Fue, en efecto, el fruto de una equivocación clínica. Un médico amigo, que creyó
vislumbrar los síntomas premonitorios del cólera en una paciente de dieciocho años, le
pidió al doctor Juvenal Urbino que fuera a visitarla. Fue esa misma tarde, alarmado por la
posibilidad de que la peste hubiera entrado en el santuario de la ciudad vieja, pues todos
los casos hasta entonces habían sido en los barrios marginales, y casi todos entre la
población negra. Encontró otras sorpresas menos ingratas. La casa, a la sombra de los
almendros del parque de Los Evangelios, parecía desde fuera tan destruida como las
otras del recinto colonial, pero adentro había un orden de belleza y una luz atónita que
parecía de otra edad del mundo. El zaguán daba directo sobre un patio sevillano,
cuadrado y blanco de cal reciente, con naranjos florecidos y el piso empedrado con los
mismos azulejos de las paredes. Había un rumor invisible de agua continua, macetas de
claveles en las cornisas y jaulas de pájaros raros en las arcadas. Los más raros, en una
jaula muy grande, eran tres cuervos que al sacudir las alas saturaban el patio de un
perfume equívoco.
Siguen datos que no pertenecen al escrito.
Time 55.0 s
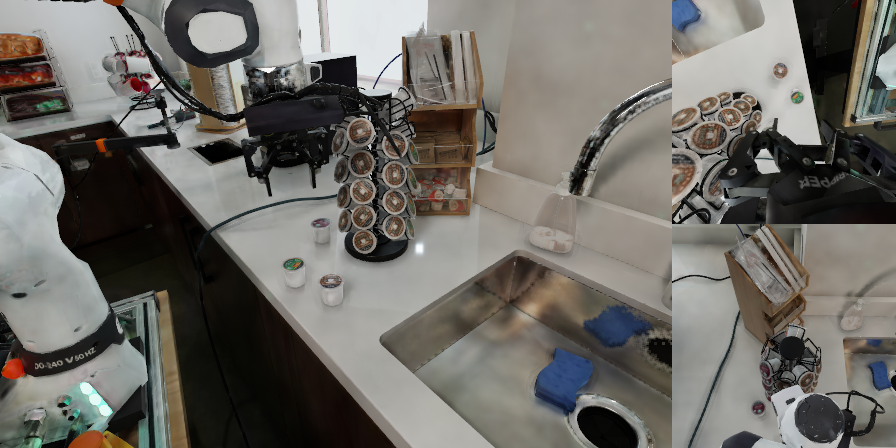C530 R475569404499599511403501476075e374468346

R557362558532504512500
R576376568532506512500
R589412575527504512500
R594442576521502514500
Varios perros encadenados en algún lugar de la casa empezaron a
ladrar de pronto, enloquecidos por el olor del extraño, pero un grito de mujer los hizo
callar en seco, y numerosos gatos saltaron de todas partes y se escondieron entre las
flores, asustados por la autoridad de la voz. Entonces se hizo un silencio tan diáfano, que
a través del desorden de los pájaros y las sílabas del agua en la piedra se percibía el
aliento desolado del mar.
Estremecido por la certidumbre de la presencia física de Dios, el doctor Juvenal
Urbino pensó que una casa como aquella era inmune a la peste. Siguió a Gala Placidia
por el corredor de arcos, pasó frente a la ventana del costurero donde Florentino Ariza
vio por primera vez a Fermina Daza cuando el patio estaba todavía en escombros, subió
por las escaleras de mármoles nuevos hasta el segundo piso, y esperó a ser anunciado
antes de entrar en el dormitorio de la enferma. Pero Gala Placidia volvió a salir con un
recado:
-La señorita dice que no puede entrar ahora porque su papá no está en la casa.